COMMON
- Formation: 1960
- Legal status: Association
- Purpose: Education, resources, certification, networking
- Headquarters: Chicago, Illinois
- Region served: Worldwide
- Official language: English
- Board president: Justin Porter
- Main organ: COMMON.CONNECT
- Affiliations: IBM
- Staff: 11
- Website: www.common.org

= COMMON (user group) =

COMMON is the largest association of users of IBM Power Systems and IBM-compatible technology in the world. Power Systems are midrange computers, a class between mainframes and microcomputers. The users' group is a private, not-for-profit organization that provides education, tools, resources and networking opportunities for IBM i users.

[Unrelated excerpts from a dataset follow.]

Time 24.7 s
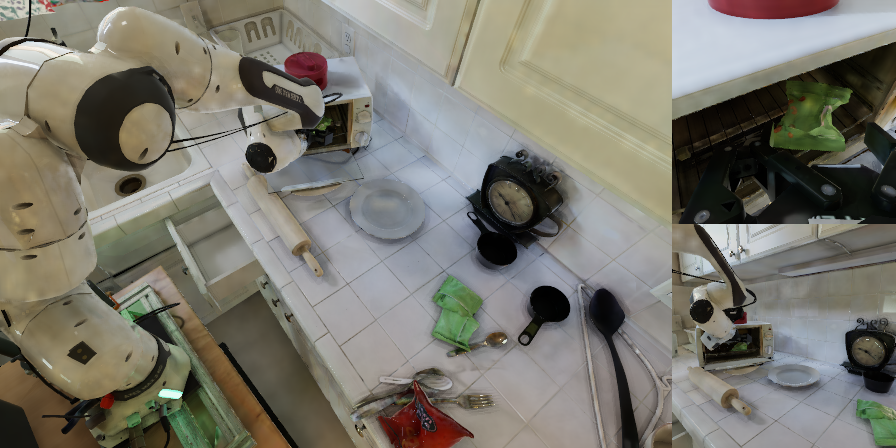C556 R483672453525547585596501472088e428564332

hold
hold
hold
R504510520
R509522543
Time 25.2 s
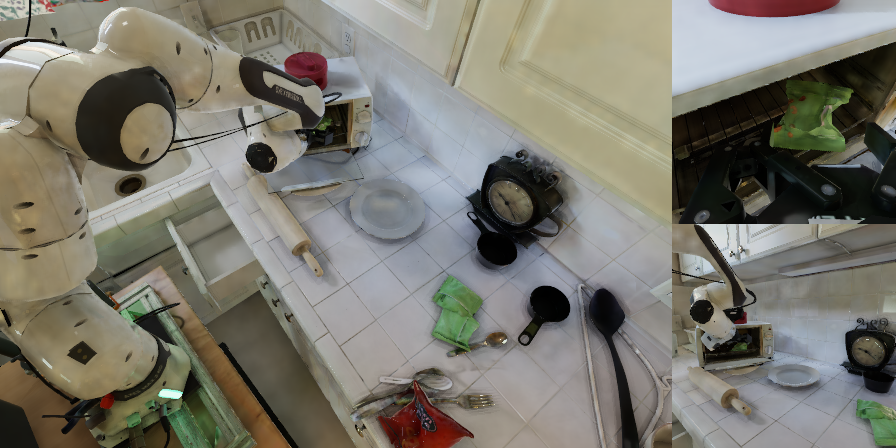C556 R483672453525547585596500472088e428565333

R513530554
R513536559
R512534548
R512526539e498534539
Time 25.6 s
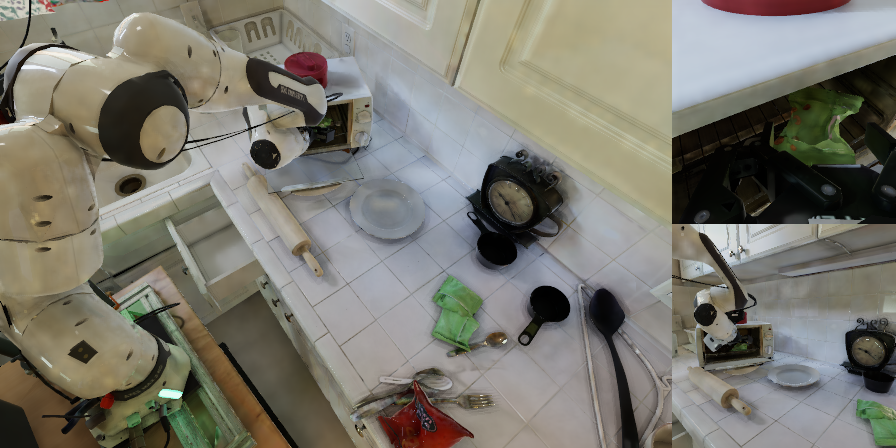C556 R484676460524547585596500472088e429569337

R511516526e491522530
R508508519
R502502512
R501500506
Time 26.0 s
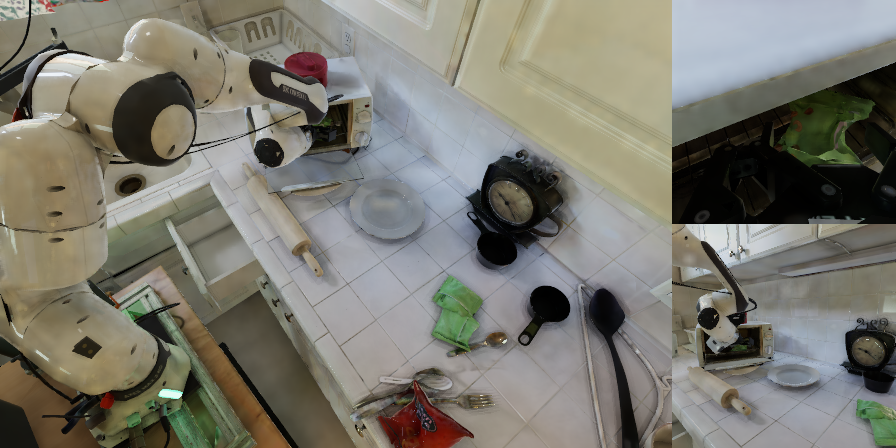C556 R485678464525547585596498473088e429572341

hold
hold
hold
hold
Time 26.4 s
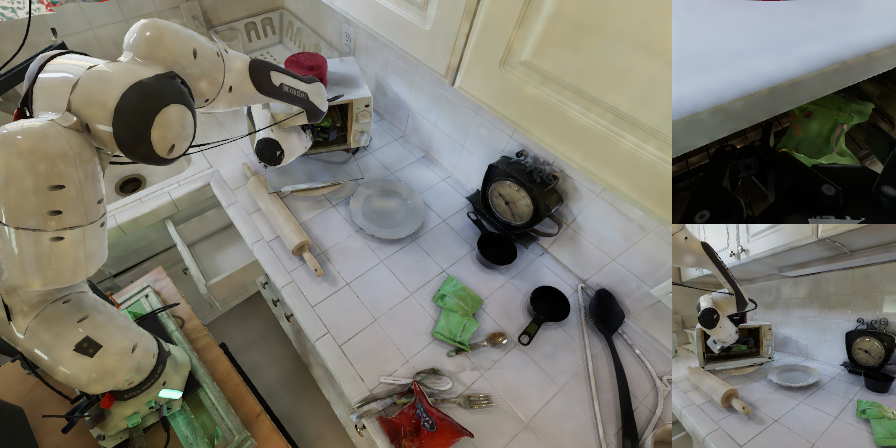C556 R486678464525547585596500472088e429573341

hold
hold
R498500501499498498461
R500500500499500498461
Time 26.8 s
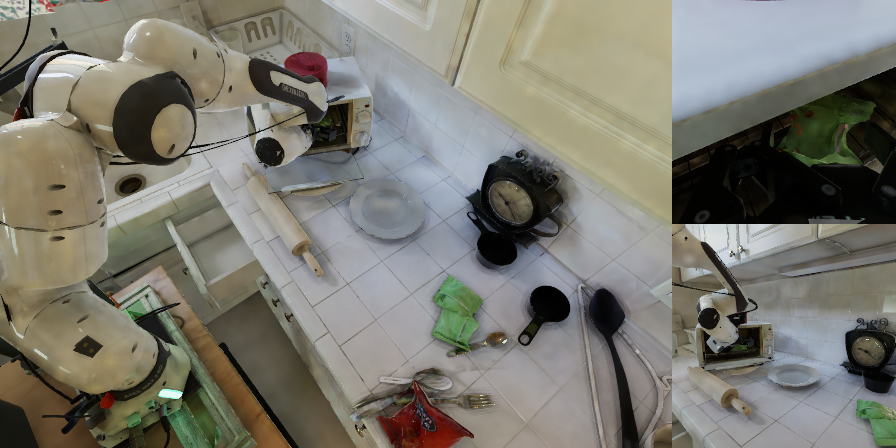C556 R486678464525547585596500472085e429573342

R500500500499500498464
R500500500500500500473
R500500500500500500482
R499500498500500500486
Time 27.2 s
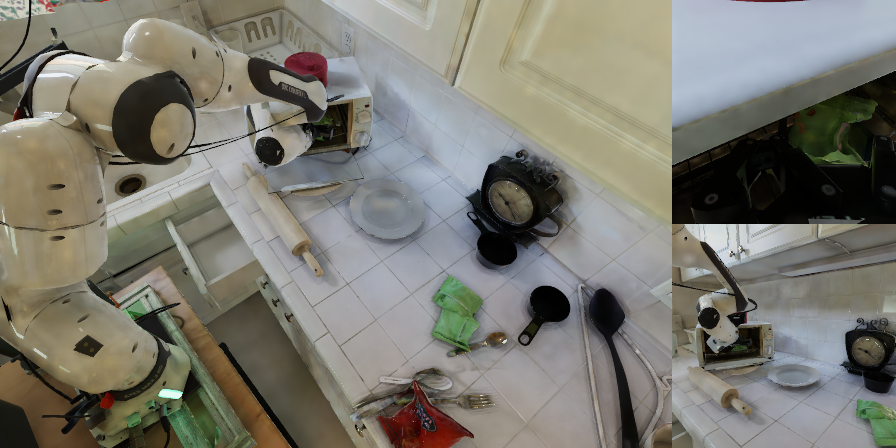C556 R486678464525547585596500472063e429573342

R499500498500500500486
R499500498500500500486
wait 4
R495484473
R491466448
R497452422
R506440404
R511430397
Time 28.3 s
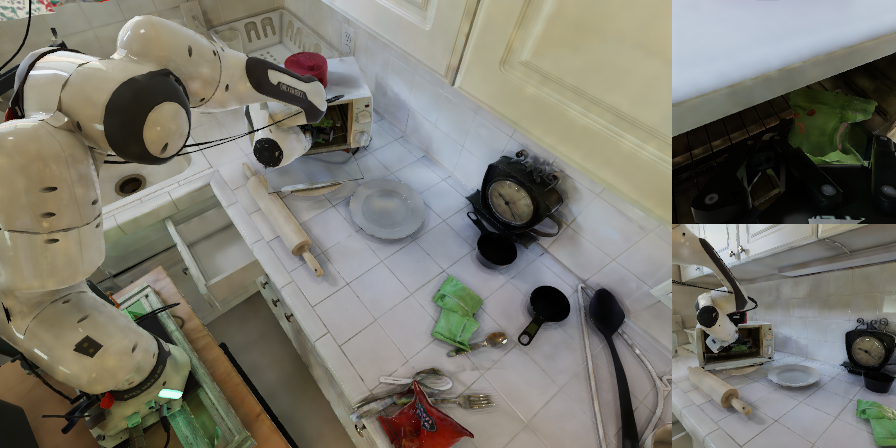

Members include users, IBMers, vendors, industry experts, recognized speakers, business leaders, and academics.

==History==
In 1969, the IBM System/3 became the first of IBM's mid-range computers, following by the System/34 and System/36. The IBM System/38, announced in 1978, was not very successful but its architecture was the basis of the IBM AS/400, released in 1988. There were 250,000 AS/400s installed in businesses at the end of 1994 with a corresponding number of people supporting the operation of those computers.

== Financial problems ==
The Late-2000s recession had a severe effect on COMMON activities. Event attendance, which had increased throughout the 1980s and 1990s, dropped substantially. COMMON began hosting one conference per year and shortened the conference length from five daysto four. Free attendance for volunteers was also eliminated and sponsorship was required for social events.

== Current status ==
In the 2020s, over 100,000 organizations used mid-range computers. Following a hiatus from COVID, bi-annual conferences resumed, as did additional educational offerings. As of 2021, there were over 26,000 members in LinkedIn's group for AS/400 and iSeries professionals.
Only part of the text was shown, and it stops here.